Re: CURRENT: em0 NIC freezes under heavy I/O on net

From: Sean Bruno <sbruno_at_freebsd.org> Date: Thu, 12 Jan 2017 10:38:32 -0700 · This archive was generated by hypermail 2.4.0 : Wed May 19 2021 - 11:41:09 UTC

On 01/11/17 01:27, O. Hartmann wrote:
> Running recent CURRENT (FreeBSD 12.0-CURRENT #5 r311919: Wed Jan 11 08:24:28
> CET 2017 amd64), the system freezes when doing a rsync over automounted
> (autofs) NFSv4 filesystem, mounted from another CURRENT server (same revision,
> but with BCM NICs).
> 
> The host in question is a Fujitsu Celsius M740 equipted with an Intel NIC:
> 
> [...]
> em0: <Intel(R) PRO/1000 Network Connection> port 0xf020-0xf03f mem
> 0xfb300000-0xfb31ffff,0xfb339000-0xfb339fff at device 25.0 numa-domain 0 on
> pci1 em0: attach_pre capping queues at 1 em0: using 1024 tx descriptors and
> 1024 rx descriptors em0: msix_init qsets capped at 1
> em0: Unable to map MSIX table 
> em0: Using an MSI interrupt
> em0: allocated for 1 tx_queues
> em0: allocated for 1 rx_queues
> em0: netmap queues/slots: TX 1/1024, RX 1/1024
> [...]
> 
> The pciconf output reveals:
> 
> em0_at_pci0:0:25:0:        class=0x020000 card=0x11ed1734 chip=0x153a8086 rev=0x05
> hdr=0x00 vendor     = 'Intel Corporation'
>     device     = 'Ethernet Connection I217-LM'
>     class      = network
>     subclass   = ethernet
>     bar   [10] = type Memory, range 32, base 0xfb300000, size 131072, enabled
>     bar   [14] = type Memory, range 32, base 0xfb339000, size 4096, enabled
>     bar   [18] = type I/O Port, range 32, base 0xf020, size 32, enabled
>     cap 01[c8] = powerspec 2  supports D0 D3  current D0
>     cap 05[d0] = MSI supports 1 message, 64 bit enabled with 1 message
>     cap 13[e0] = PCI Advanced Features: FLR TP
> 
> I have a customized kernel.

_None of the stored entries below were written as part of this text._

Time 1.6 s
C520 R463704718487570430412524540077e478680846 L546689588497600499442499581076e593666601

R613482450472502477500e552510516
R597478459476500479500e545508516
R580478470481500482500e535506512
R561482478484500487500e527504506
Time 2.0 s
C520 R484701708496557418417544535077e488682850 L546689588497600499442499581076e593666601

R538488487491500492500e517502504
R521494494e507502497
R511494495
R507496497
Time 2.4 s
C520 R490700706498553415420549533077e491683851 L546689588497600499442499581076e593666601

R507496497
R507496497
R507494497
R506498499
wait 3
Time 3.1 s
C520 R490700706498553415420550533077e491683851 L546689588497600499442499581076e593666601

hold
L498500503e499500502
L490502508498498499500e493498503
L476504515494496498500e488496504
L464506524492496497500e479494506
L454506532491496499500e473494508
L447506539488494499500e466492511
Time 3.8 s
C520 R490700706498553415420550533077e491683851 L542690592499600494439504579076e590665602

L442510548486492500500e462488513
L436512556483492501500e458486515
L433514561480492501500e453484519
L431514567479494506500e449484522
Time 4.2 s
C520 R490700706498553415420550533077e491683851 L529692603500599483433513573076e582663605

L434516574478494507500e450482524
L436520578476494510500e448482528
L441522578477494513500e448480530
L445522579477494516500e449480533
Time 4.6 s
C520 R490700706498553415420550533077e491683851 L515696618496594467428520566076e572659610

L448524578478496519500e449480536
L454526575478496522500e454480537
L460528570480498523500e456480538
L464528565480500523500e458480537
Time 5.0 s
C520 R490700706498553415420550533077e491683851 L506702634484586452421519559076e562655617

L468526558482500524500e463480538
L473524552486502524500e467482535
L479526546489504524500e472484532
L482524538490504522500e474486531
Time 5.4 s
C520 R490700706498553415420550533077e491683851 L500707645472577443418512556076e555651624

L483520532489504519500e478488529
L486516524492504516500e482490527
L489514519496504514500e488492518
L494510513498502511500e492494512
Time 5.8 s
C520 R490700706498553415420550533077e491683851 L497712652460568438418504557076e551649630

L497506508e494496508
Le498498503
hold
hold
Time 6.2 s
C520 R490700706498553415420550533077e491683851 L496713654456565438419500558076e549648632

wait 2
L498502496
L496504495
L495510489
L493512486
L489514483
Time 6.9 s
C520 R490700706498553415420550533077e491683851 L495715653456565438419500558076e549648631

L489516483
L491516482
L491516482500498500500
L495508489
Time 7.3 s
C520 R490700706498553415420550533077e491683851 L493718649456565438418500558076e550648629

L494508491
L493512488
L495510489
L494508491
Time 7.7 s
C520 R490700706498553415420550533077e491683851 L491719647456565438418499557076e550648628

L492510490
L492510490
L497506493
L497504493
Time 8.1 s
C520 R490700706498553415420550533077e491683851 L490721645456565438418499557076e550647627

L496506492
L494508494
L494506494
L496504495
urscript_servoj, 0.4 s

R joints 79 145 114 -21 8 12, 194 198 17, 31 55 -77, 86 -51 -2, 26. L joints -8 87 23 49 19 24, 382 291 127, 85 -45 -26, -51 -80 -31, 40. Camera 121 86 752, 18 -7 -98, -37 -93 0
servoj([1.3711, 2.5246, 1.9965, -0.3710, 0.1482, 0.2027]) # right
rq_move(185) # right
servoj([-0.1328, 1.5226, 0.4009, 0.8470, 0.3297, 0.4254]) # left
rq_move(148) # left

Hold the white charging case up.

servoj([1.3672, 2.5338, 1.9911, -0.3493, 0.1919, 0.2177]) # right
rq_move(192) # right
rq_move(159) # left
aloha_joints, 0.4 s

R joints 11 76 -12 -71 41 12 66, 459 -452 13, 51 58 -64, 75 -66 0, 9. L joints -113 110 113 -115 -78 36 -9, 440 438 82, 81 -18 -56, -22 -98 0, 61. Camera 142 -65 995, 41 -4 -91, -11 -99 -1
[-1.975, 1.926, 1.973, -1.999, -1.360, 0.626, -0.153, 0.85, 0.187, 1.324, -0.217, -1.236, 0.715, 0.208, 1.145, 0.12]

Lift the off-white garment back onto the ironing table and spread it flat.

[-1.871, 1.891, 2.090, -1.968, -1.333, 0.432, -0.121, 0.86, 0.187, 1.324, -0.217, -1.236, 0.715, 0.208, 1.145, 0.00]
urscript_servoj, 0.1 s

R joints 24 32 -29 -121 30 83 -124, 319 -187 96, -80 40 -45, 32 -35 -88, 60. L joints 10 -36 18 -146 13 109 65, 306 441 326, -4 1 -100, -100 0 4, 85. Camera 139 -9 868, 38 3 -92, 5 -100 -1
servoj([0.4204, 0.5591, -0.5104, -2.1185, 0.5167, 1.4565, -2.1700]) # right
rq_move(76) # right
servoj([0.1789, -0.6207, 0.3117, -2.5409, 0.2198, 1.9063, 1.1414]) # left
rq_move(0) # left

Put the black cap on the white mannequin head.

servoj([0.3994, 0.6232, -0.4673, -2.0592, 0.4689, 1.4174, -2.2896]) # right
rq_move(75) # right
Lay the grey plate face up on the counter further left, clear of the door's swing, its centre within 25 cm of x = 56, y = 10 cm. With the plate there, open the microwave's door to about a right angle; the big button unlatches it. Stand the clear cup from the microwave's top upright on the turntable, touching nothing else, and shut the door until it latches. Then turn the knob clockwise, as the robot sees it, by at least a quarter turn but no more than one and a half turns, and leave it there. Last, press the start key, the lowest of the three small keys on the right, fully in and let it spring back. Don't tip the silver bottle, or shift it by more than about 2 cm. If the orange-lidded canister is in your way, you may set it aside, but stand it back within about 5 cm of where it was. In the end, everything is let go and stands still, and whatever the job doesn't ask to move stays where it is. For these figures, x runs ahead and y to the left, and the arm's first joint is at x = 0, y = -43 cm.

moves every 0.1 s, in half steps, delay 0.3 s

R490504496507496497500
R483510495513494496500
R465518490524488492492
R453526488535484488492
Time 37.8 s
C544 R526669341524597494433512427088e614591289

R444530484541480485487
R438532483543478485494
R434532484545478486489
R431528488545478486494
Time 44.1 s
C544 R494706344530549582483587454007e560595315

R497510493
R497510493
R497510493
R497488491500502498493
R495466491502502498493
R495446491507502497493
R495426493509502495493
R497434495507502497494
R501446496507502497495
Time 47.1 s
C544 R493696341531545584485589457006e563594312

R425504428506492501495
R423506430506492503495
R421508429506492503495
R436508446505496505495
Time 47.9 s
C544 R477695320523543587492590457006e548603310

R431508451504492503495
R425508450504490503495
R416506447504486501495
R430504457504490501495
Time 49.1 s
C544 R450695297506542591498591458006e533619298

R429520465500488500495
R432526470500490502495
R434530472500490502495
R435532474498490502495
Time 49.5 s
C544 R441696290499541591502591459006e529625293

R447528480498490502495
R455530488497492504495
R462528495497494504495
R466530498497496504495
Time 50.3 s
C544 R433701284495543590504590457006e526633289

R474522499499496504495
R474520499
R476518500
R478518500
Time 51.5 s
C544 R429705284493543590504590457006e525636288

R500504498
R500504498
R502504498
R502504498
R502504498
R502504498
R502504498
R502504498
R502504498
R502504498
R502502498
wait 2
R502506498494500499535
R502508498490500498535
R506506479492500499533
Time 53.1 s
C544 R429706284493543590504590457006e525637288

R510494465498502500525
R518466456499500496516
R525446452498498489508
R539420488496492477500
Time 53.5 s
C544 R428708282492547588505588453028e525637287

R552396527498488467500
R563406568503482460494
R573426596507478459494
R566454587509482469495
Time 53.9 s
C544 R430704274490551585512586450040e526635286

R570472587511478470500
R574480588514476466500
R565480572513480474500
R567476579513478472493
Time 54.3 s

The NIC has revealed itself all the time as an
> "emX" device (never as igbX). The kernel contains device netmap (if
> relevevant).
> 
> The phenomenon:
> 
> Syncing a poudriere repository between to remote hosts, I use rsync on a NGSv4
> exported filesystem, mounted via AUTOFS. So far, this work two days ago
> perfectly. Since yesterday, syncing brings down the network connection - the
> connection is simply dead. Terminating the rsync, bringing em0 down and up
> again doesn't help much, for short moments, the connection is established, but
> dies within seconds. Restarting via "service netif restart" all network
> services have the same effect: after the desaster, it is impossible for me to
> bring back the NIC/connection to normal, I have to reboot. The same happens
> when having heavy network load, but it takes a time and even rsync isn't
> "deadly" within the same timeframe - it takes sometimes a couple of seconds,
> another takes only one or two seconds to make the connection die. 
> 
> I checked with dd'ing a large file over that connection, it takes several
> seconds then to make the connection freezing (so, someone could reproduce iy
> not ncessarily using rsync).
> 
> Kind regards,
> 
> oh

If you have the time today or tomorrow.  Can you please capture 'sysctl
dev.em.0' and post it here?

In addition, I would like to have this patch tested in your configuration:

https://people.freebsd.org/~sbruno/em_tx_limit.diff

Finally, if you have any loader.conf entries for hw.em, please post them
as well.

sean